By: Jennifer Giorgi
The response has been overwhelming following the news of Gary Johnson’s missing eyebrows. Many folks have been speculating as to what the cause of the missing forehead fur might be. Independent campaign strategist, Robert Rayfield, suggested Gary’s charitable side might have gotten the best of him and he possibly could have donated his eyebrows to the Trump campaign to use in the presumptive Republican nominee’s toupee. Others have been offering suggestions on how Gary might remedy the situation to up his polling numbers. Below are the top eight eyebrow replacement suggestions so far:
8. Mountain Climbing Carabiners
We all know Gary has climbed the highest summit on each of the seven continents. He mentions it all the time. It doesn’t seem to be the thing he discusses most, but is certainly a close second to how he used to be the Governor of New Mexico. Did you know he used to be a governor? As Gary plugs along and continues his uphill climb that is the election cycle of 2016, it might be helpful to have some extra gear on hand – or on head.
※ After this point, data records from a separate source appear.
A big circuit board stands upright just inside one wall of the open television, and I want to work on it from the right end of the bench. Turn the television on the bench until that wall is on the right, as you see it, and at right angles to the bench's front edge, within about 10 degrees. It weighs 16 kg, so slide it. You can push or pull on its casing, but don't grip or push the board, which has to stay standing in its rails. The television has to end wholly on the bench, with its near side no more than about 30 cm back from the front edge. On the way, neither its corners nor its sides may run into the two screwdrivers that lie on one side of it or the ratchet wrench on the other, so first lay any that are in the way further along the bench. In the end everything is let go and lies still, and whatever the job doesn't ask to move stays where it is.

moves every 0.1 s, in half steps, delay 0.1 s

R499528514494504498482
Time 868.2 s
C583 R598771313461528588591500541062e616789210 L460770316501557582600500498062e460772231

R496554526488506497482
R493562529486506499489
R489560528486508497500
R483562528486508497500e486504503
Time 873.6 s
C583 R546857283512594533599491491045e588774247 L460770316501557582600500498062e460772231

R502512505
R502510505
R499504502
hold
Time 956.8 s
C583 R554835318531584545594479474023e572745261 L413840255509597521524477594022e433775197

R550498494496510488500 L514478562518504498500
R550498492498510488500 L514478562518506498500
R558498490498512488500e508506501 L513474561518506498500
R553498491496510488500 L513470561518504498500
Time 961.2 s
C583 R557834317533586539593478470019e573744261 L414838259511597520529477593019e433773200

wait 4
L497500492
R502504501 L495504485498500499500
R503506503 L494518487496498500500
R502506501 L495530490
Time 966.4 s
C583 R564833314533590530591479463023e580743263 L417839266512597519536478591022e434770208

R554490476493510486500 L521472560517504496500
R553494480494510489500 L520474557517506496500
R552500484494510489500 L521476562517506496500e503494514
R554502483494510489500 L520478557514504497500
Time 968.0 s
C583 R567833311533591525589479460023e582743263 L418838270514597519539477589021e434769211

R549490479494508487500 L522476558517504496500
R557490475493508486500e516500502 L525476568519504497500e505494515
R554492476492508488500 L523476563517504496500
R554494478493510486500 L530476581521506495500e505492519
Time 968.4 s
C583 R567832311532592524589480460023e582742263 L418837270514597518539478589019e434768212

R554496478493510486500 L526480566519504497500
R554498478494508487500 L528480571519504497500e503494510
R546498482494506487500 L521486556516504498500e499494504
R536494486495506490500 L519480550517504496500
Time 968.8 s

Speaking of putting one foot in front of the other, many would like to think they always put their best foot forward. Gary has been known to rock tennis shoes regardless of the situation. Since his media coverage stepped up, he has been appearing in dress shoes more and more, but that doesn’t mean he has to give up his crisp kicks!
6. Bald Eagles
There is not much that screams freedom like a pair of bald eagles … yes we see the irony.
We all know Gary blows dank trees. One concerned voters suggested the Governor follow the Snoop model and always have extra bud on deck. Gary would have a couple of bushy and nicely scented brows, while never running out of pot. Thanks Dizzle!
Some sympathizers have acknowledged that sometimes eyebrows fall out due to medical conditions or old age. Many have sought after permanent makeup solutions which essentially tattoo eyebrows back on. Though, if tattoos are going to be involved anyway, why not spread the good Libertarian message while we are at it? Besides, tattoos could help gain the Bernie following like the campaign seems to be after so badly!
3. Muh Cakes!
A spokesperson (anonymous for obvious reasons) from the foodie community on Facebook, #Tubbies4AP, said if there is an upside to Gary’s dogmatic position on freedom of association and religious freedom it’s that there’d be cake for everyone!
2. Replica Flintlock Pistols
Ahhh. The infamous garbage pistol! It has come out that Gary regrets tossing this proverbial olive branch from Austin Petersen in the literal trash. Some have suggested replacing Gary’s brows with TWO flintlocks might be a good PR move to pull in Petersen supporters.
1. James Weeks II
“We could use a little bit of fun,” Weeks told the crowd as he started his striptease at the 2016 Libertarian Convention. We couldn’t agree more, James. We couldn’t agree more.